Parting the Waters, begins in 1954 as Martin Luther King Jr. becomes pastor of the Dexter Avenue Baptist Church and organizes the Montgomery Bus Boycott, and concludes in the aftermath of the 1963 Birmingham church bombings that killed four young girls. The second book in the trilogy, Pillar of Fire, covers the period 1963-1965, when King’s civil rights struggles in the South became entwined with national politics and crossed paths with other movements such as the Nation of Islam and rising opposition to the war in Viet Nam. At Canaan's Edge documents the evolution of the civil rights era and King’s character in the last three years of his life, ending with his assassination in Memphis, Tennessee, on April 4, 1968.
Since completing America in the King Years Branch has published The Clinton Tapes: Wrestling History with the President, in which he drew upon seventy-nine intimate conversations he had with President Bill Clinton between 1993 and 2001, and The Cartel, in which Branch dissected the National Collegiate Athletic Association’s history of opposing payments to college athletes while sharing in “amateur athletics” big-money deals. Originally a cover story for The Atlantic magazine called “The Shame of College Sports,” Branch’s report sparked an ongoing public debate and led to an invitation to testify before Congress.

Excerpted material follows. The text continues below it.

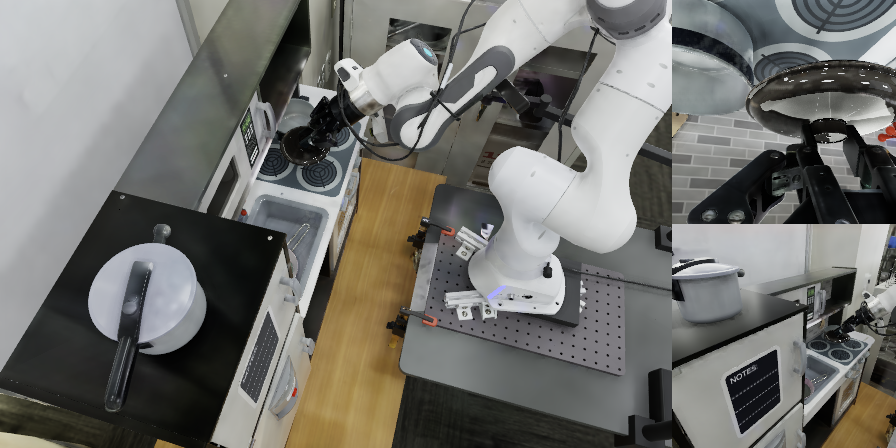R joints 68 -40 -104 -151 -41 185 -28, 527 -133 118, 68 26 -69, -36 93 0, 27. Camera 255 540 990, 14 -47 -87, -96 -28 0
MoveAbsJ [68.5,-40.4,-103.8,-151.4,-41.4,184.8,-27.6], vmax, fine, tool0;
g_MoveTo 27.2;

In 2013, Branch published The King Years: Historic Moments in the Civil Rights Movement, a distilled selection of eighteen critical events from the civil rights era presented in his trilogy, designed to be a convenient “teaching tool for the digital age.” In addition to his writing, Branch has lectured widely on Martin Luther King’s legacy, discussing his research on civil rights nonviolence with audiences that have ranged from prisoners at San Quentin to officers at the National War College, Oxford University students to middle-school pupils.
The recipient of a 1991 MacArthur Foundation fellowship – “genius grant” – Branch was awarded the National Humanities Medal from President Clinton in 1999.
Photo by J. Brough Schamp courtesy of Taylor Branch.
The following titles by Taylor Branch are held by the Hargrett Library:
Blowing the Whistle: Dissent in the Public Interest. [With Charles Peters] New York: Praeger, 1972.
Second Wind: The Memoirs of an Opinionated Man. [With Bill Russell] New York: Random House, 1979.
The Empire Blues. New York: Simon and Schuster, 1981.
Labyrinth. [With Eugene Propper] New York: Viking Press, 1982.
Parting the Waters: America in the King years, 1954-1963. New York: Simon and Schuster, 1988.
Pillar of Fire: America in the King Years, 1963-65. New York: Simon & Schuster, 1998.
At Canaan’s Edge: America in the King Years, 1965-68. New York: Simon & Schuster, 2006.
The Clinton Tapes: Wrestling History with the President. New York: Simon & Schuster, 2009.
“The Shame of College Sports,” in The Atlantic, October 2011.
The King Years: Historic Moments in the Civil Rights Movement. New York: Simon & Schuster, 2013.
The Southern Historical Collection, University of North Carolina at Chapel Hill, holds the papers of author Taylor Branch including manuscripts, photographs, and correspondence.